Description of the intervention

Prevention of sodium imbalance in preterm infants requires specific approaches to both water and sodium intake. The effect of restricted versus liberal water intake in preterm infants is assessed in a separate Cochrane review (Bell 2014). Reflecting variations in clinical practice, water intakes were variable in the five included trials but typically commenced between 50 to 80 mL/kg/day increasing to 140 to 200 mL/kg/day, with liberal groups receiving 20 to 30 mL/kg/day higher than restricted groups. The review found restricted water intake significantly increases postnatal weight loss and reduces the risk of patent ductus arteriosus and necrotising enterocolitis, but with a trend towards increased dehydration, although this was not statistically significant.

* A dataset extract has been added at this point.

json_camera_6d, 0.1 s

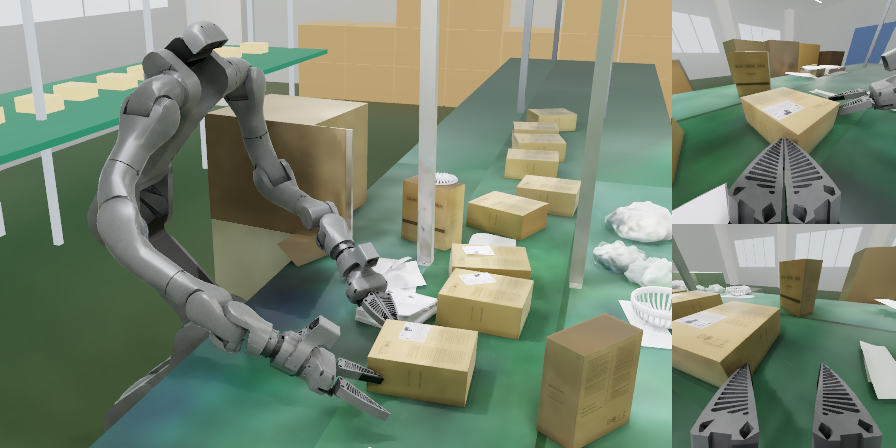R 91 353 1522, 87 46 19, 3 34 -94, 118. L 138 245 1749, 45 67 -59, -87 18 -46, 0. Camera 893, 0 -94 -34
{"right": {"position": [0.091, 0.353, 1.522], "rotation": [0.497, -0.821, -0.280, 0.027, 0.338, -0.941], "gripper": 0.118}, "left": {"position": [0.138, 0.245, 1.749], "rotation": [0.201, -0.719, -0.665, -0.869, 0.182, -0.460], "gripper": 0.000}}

Sodium intake in preterm infants is from a combination of parenteral and enteral sources. The European Society for Paediatric Gastroenterology, Hepatology and Nutrition (ESPGHAN) recommended parenteral sodium intakes specific for the phase of adaptation (Koletzko 2005). During the initial transition phase (hours to days), ESPGHAN recommends allowing for a negative net sodium balance of 2 to 5 mmol/kg; during the second intermediate phase to replete the body for electrolyte losses, replace actual water and electrolytes; and during the third stable growth phase to provide 3.0 to 5.0 mmol/kg/day (69 to 113 mg/kg/day), or higher if required, to replace losses and provide for building new tissue at intrauterine growth rates. A recent Australasian group consensus for standardised parenteral nutrition (PN) recommended minimal sodium intake of approximately 1 mmol/kg/day on day 1 using a starter PN formulation, with an increase to a maximum 4.5 mmol/kg/d in preterm and 3.5 mmol/kg/day in term infants (Bolisetty 2014). ESPGHAN recommendations for enteral intakes are 3 to 5 mmol/kg/day (Agostoni 2010). For the purposes of this review, early higher sodium supplementation is defined as commencement parenteral or enteral intakes of ≥ 2 mmol/kg/day; and later higher sodium supplementation is defined as parenteral or enteral intakes of ≥ 5 mmol/kg/day, and lower sodium supplementation as < 3 mmol/kg/day.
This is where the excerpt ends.